Landgericht Wiesbaden – Vertrag bzgl. agiler Softwareprogrammierung (SCRUM-Methode) = Werkvertrag

 LG Wiesbaden, Urt. V. 30.11.2016 – Aktenzeichen 11 O 10/15:

Das SCRUM-Verfahren ist eine Methode sogenannter agiler Softwareentwicklung. Bei diesem Verfahren erfolgt die Softwareerstellung in kleinen Schritten orientiert an den vom Auftraggeber fortlaufend definierten Aufgaben oder vorgegebenen, in der Software abzubildenden Sachverhalten, ohne dass zuvor das Endergebnis der Entwicklung festgelegt ist. Es liegt demnach zu Beginn keine vollständige Leistungsbeschreibung oder ein Lastenheft vor sondern lediglich ein „Umriss“. Der Auftraggeber und der Auftragnehmer verständigen sich über die Ziele in Zwischenschritten (sog. Sprints).

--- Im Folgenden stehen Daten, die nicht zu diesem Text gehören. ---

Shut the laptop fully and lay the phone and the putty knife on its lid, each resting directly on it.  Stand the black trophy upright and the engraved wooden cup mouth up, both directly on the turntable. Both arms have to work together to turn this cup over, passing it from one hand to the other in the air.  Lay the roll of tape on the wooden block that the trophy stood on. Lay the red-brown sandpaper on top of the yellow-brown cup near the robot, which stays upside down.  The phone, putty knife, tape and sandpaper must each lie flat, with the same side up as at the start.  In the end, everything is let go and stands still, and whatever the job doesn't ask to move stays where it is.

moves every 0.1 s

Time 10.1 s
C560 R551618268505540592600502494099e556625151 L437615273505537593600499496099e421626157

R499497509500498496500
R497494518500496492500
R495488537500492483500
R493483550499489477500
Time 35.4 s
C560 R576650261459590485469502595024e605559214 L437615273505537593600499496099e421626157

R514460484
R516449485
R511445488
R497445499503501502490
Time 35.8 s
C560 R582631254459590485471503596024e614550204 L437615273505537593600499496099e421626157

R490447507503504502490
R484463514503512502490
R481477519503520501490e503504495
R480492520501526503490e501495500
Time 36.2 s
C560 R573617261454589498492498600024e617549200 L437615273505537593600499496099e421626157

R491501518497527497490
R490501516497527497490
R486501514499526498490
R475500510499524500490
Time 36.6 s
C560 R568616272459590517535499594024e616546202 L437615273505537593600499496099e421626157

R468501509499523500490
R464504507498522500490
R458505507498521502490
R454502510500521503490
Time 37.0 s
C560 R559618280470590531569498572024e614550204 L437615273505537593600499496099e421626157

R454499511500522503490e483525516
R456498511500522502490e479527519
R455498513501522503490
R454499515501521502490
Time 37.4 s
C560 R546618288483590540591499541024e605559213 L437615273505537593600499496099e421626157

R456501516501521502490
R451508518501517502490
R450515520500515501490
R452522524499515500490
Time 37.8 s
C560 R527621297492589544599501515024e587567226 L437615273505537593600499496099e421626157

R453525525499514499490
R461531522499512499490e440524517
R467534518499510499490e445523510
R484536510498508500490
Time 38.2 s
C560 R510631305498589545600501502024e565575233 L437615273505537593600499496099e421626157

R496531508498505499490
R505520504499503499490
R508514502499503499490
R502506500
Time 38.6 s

Durch die Entwicklung der Sprints wird die Software dann zur Projektreife entwickelt und programmiert.

Die Entscheidung: Strittig war im Fall vor dem Landgericht Wiesbaden insbesondere, um welche Vertragsart des BGB es sich bei dieser Programmierungstätigkeit (SCRUM-Methode) handelt.

Einen Dienstvertrag, bei dem es keinen Katalog gesetzlicher Mängelrechte gibt und nur die Leistung eines Dienstes (in diesem Fall: Beratung) geschuldet ist, ein Werkvertrag, bei dem es (allein) auf den Erfolgseintritt ankommt und der einen Katalog gesetzlicher Mängel- und Gegenrechte enthält, oder ein Vertragstypengemischter Vertrag aus Dienst- und Werkvertrag. Anders als ein Dienstvertrag setzt ein Werkvertrag auch in der Regel eine förmliche Abnahme voraus, die u.a. grundsätzlich für die Vergütung wesentliche Voraussetzung ist.

Für die Abgrenzung von Dienst- und Werkvertrag ist der im Vertrag zum Ausdruck kommende Wille der Parteien maßgebend. Es kommt darauf an, ob auf dieser Grundlage eine Dienstleistung als solche oder als Arbeitsergebnis der Erfolg geschuldet wird.

Das Landgericht Wiesbaden hat entschieden, dass es bei dem mittels SCRUM zu programmierenden interaktiven Portal um eine (ausschließlich) nach Werkvertragsrecht zu bewertende Leistung handelt. Entscheidend ist der Parteiwille, der regelmäßig auf die Realisierung des Projektes gerichtet ist. Schließlich legen die Parteien innerhalb der verschiedenen Sprints die zu erledigenden Aufgaben und den Umfang der Aufgaben konkret fest. Gegen die Einordnung des Vertrages als Werkvertrag spricht auch nicht, dass die Parteien eine Vergütungsvereinbarung auf der Grundlage des Zeitaufwandes der Klägerin getroffen haben.